The most casual wanderer in the British Museum can hardly fail to notice two pairs of massive sculptures, in the one case winged bulls, in the other, winged lions, both human-headed, which guard the entrance to the Egyptian hall, close to the Rosetta stone. Each pair of these weird creatures once guarded an entrance to the palace of a king in the famous city of Nineveh. As one stands before them his mind is carried back over some twenty-seven intervening centuries, to the days when the “Cedar of Lebanon” was “fair in his greatness” and the scourge of Israel. A wave of emotion sweeps over one when he first sees them, and Byron’s stirring lines, reminiscent of school-day oratory, ring in the memory:
The Assyrian came down like the wolf on the fold,
And his cohorts were gleaming in purple and gold,
And the sheen of their spears was like stars on the sea,
When the blue wave rolls nightly on deep Galilee.
The Assyrian! The ruler of Nineveh! For two thousand five hundred years he was only a name and a memory; yet here stand great monuments to testify to the reality of his sometime greatness.

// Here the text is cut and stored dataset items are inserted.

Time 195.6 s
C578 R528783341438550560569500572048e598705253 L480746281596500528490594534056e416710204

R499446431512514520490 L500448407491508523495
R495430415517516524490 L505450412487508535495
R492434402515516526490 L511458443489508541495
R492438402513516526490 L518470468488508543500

These huge lions are pertinent in the present connection because of the inscriptions that are graven across their pedestals. A glance reveals the strange characters in which these records are written, graven neatly in straight lines across the stone, and looking, to casual inspection, like nothing else so much as random flights of arrow-heads. The resemblance is so striking that this is sometimes called the arrow-headed character, though it is more generally known as the wedge or cuneiform character. A strange writing this. It seems almost incredible that it can really be susceptible of interpretation and translation into a modern language. And, indeed, the feat of interpreting it was one of the greatest achievements of nineteenth-century scholarship; but of this we shall have more to say in a moment.

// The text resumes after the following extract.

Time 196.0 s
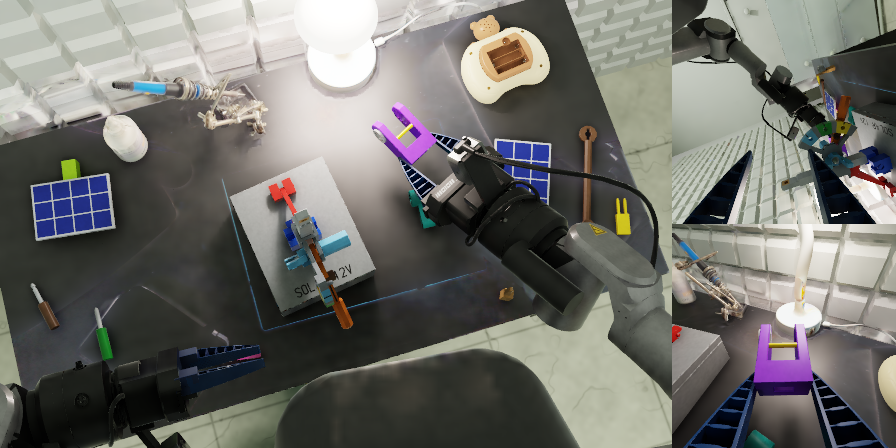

But importance aside, what an interest must now attach to objects with such a history as belongs to these! The very sculptures before us, for example, were perhaps seen by Jonah when he made that famous voyage to Nineveh some seven or eight hundred years B.C. A little later the Babylonian and the Mede revolted from Assyrian tyranny, and descended upon the fair city of Nineveh, and almost literally levelled it to the ground. But these great sculptures, among other things, escaped destruction, and at once hidden and preserved by the accumulating débris of the centuries, they stood there age after age, their very existence quite forgotten. When Xenophon marched past their site with the ill-starred Expedition of the Ten Thousand, in the year 400 B.C., he saw only a mound which seemed to mark the site of some ancient ruin; but so ephemeral is fame that the Greek did not suspect that he looked upon the site of that city which only two centuries before had been the mistress of the world.
So ephemeral is fame! And yet the moral scarcely holds in the sequel; for we of to-day, in this new, undreamed-of Western world, behold these mementoes of Assyrian greatness, fresh from their twenty-five hundred years of entombment, and with them records which restore to us the history of that long-forgotten people in such detail as it was not known to any previous generation since the fall of Nineveh. For two thousand five hundred years no one saw these treasures or knew that they existed. One hundred generations of men came and went without once pronouncing the names of Kings Asshurnazirpal or Asshurbanapal. And to-day, after centuries of oblivion, these names are restored to history, and, thanks to the character of their monuments, are assured a permanency of fame that can almost defy time itself. It would be nothing strange, but rather in keeping with their previous mutations of fortune, if the names of Asshurnazirpal and Asshurbanapal should be familiar household words to future generations that have forgotten the existence of an Alexander, a Cæsar, and a Napoleon. For when Macaulay’s prospective New Zealander explores the ruins of the British Museum, the records of the ancient Assyrians will presumably be there unscathed, to tell their story as they have told it to our generation, although every manuscript and printed book may have gone the way of fragile textures.